Song by Beyoncé

from the album 4
- Recorded: 2011
- Studio: MSR, New York City; Jungle City, New York City;
- Genre: Pop • R&B
- Length: 3:19
- Label: Columbia
- Songwriters: Shea Taylor; Beyoncé Knowles; Ester Dean;
- Producers: Taylor; Knowles;

= Start Over (Beyoncé song) =

"Start Over" is a song recorded by the American singer Beyoncé from her fourth studio album, 4 (2011). It was written by Shea Taylor, Beyoncé Knowles and Ester Dean and produced by Taylor and Knowles. The song's development was motivated by the fact that Knowles traveled around the world and experienced different cultures which inspired love and purity inside her. A mid-tempo pop, pop rock and soul-influenced R&B ballad, "Start Over" finds the female protagonist affirming her individuality and expressing her love for a man with whom she attempts to start a relationship all over again. Knowles' vocals are accompanied by electric and enticing beats; the song's instrumentation includes drums and synthesizers.

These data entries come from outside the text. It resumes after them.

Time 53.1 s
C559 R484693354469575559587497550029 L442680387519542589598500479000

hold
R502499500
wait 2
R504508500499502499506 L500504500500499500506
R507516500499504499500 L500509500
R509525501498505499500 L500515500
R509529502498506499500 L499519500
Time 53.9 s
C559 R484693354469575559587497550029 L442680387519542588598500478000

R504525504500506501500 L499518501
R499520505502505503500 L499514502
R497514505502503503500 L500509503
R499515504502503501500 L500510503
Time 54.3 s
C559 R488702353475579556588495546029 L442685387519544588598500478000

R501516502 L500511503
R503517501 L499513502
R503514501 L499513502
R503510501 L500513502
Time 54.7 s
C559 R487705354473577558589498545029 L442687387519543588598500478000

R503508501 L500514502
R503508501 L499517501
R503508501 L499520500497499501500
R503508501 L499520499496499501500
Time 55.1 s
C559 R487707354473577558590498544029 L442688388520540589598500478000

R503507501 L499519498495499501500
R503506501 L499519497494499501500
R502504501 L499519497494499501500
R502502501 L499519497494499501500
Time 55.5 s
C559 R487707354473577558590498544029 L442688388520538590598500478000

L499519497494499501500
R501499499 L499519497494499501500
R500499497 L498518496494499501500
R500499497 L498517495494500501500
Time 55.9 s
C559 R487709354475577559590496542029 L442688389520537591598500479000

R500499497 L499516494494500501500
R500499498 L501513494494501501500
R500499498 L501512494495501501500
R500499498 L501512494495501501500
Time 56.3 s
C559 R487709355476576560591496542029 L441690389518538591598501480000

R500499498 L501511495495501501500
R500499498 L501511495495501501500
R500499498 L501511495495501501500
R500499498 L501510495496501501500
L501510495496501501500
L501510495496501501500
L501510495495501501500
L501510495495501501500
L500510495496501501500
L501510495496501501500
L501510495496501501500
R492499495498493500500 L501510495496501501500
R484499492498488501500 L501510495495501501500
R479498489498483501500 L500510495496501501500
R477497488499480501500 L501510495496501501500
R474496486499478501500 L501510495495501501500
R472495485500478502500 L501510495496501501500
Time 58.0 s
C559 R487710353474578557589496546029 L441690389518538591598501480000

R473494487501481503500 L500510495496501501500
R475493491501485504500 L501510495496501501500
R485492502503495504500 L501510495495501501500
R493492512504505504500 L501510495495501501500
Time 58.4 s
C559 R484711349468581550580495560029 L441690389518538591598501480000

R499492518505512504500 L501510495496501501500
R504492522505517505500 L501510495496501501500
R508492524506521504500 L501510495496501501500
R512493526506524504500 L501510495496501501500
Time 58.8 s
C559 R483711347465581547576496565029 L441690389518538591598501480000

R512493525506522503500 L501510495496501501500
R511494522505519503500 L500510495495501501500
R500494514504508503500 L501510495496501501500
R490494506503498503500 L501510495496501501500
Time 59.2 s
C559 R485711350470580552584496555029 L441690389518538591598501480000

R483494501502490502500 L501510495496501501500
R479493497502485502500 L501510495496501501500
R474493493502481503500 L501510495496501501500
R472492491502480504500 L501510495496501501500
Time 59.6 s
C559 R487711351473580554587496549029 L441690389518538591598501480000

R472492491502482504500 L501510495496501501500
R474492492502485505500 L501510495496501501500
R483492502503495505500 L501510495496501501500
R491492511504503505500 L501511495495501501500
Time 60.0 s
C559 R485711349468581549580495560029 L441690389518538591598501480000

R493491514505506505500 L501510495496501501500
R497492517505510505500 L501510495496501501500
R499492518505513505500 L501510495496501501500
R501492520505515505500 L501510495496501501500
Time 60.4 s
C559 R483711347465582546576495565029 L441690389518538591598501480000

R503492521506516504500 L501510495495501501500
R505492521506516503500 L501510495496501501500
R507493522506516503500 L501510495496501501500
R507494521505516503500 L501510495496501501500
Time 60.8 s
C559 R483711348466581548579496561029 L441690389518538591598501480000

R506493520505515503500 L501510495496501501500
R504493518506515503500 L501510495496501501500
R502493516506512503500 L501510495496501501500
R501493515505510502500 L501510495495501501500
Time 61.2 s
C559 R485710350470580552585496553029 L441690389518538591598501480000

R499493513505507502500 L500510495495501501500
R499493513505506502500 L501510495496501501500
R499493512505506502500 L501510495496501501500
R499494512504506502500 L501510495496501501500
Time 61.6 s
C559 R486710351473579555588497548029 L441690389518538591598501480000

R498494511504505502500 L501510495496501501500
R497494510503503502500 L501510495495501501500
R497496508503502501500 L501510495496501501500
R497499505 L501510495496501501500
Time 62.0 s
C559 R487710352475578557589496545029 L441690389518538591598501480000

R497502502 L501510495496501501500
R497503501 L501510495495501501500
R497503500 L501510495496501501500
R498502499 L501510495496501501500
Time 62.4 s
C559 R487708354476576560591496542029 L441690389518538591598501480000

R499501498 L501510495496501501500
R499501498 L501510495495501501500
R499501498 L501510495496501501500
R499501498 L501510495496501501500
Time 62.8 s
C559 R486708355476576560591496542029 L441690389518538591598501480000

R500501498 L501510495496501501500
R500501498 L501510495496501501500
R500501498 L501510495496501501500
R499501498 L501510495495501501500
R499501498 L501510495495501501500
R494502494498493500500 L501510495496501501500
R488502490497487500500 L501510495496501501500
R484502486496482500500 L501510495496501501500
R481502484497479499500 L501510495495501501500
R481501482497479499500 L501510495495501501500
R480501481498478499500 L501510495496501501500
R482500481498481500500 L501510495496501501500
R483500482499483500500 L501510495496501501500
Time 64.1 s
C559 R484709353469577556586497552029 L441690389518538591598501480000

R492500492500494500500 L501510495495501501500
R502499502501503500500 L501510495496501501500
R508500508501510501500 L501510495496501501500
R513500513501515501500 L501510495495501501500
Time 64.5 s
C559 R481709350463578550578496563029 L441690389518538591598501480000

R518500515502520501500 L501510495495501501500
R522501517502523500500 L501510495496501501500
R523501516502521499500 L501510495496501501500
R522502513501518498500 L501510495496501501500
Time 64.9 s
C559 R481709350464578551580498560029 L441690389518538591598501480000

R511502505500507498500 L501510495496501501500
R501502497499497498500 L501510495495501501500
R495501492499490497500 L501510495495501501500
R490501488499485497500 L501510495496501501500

"Start Over" received mixed to positive reviews from music critics, who noted that the song was quite similar to Knowles' older material. The placement of the song on the track-listing was criticized by critics, who thought that it made "Start Over" barely distinguishable. However, the beats arrangement and the vulnerability of Knowles' vocals were highlighted by many critics. Following the release of 4, "Start Over" charted at number 43 on the South Korea Gaon International Chart based on downloads alone.

==Conception==
"Start Over" was written by Shea Taylor, Knowles and Ester Dean and produced by the Knowles and Taylor. It was recorded at MSR Studios and Jungle City Studios in New York City. "Start Over" was mixed by Serban Ghenea with further assistance from Phil Seaford and it was engineered by John Hanes with further assistance from Ramon Rivas and Pete Wolford. Beginning on June 16 to June 27, 2011, the songs from 4 were available to listen to in full each day on Knowles' official website, paired with its accompanying photo spread from the album packaging and an insightful quote. On June 22, 2011, "Start Over" was the fourth song to be chosen. The quote found Knowles elaborating on what motivated her to record a song like "Start Over": "For the first time in my life I was able to travel the world, hear different influences, see different types of dance and choreography and taste different types of food. It was important that I was able to digest everything: It inspired purity, more heart and more love."

==Composition==

===Music and lyrical content===

"Start Over" is a midtempo R&B ballad, which contains elements of pop, soul and "angst-ridden" pop rock and is built on hollow electric beats. The song's instrumentation consists of gleaming synthesizers, a piano, loud and echoing drums, and minimal percussion instrument. According to Amanda Hensel of Pop Crush, the arrangement of the synthesizers is reminiscent of the Destiny's Child era. Jenna Hally Rubenstein of MTV Buzzworthy compared the song with Knowles' own "1+1" (2011) from the same album. Andrew Unterberger of the website Popdust compared the song with Ryan Tedder-produced songs like Jordin Sparks' "Battlefield" and Kelly Clarkson's "Already Gone". Priya Elan of NME felt that the piano parts in "Start Over" were similar to songs by rock band Evanescence because of its processed drums and piano riffing.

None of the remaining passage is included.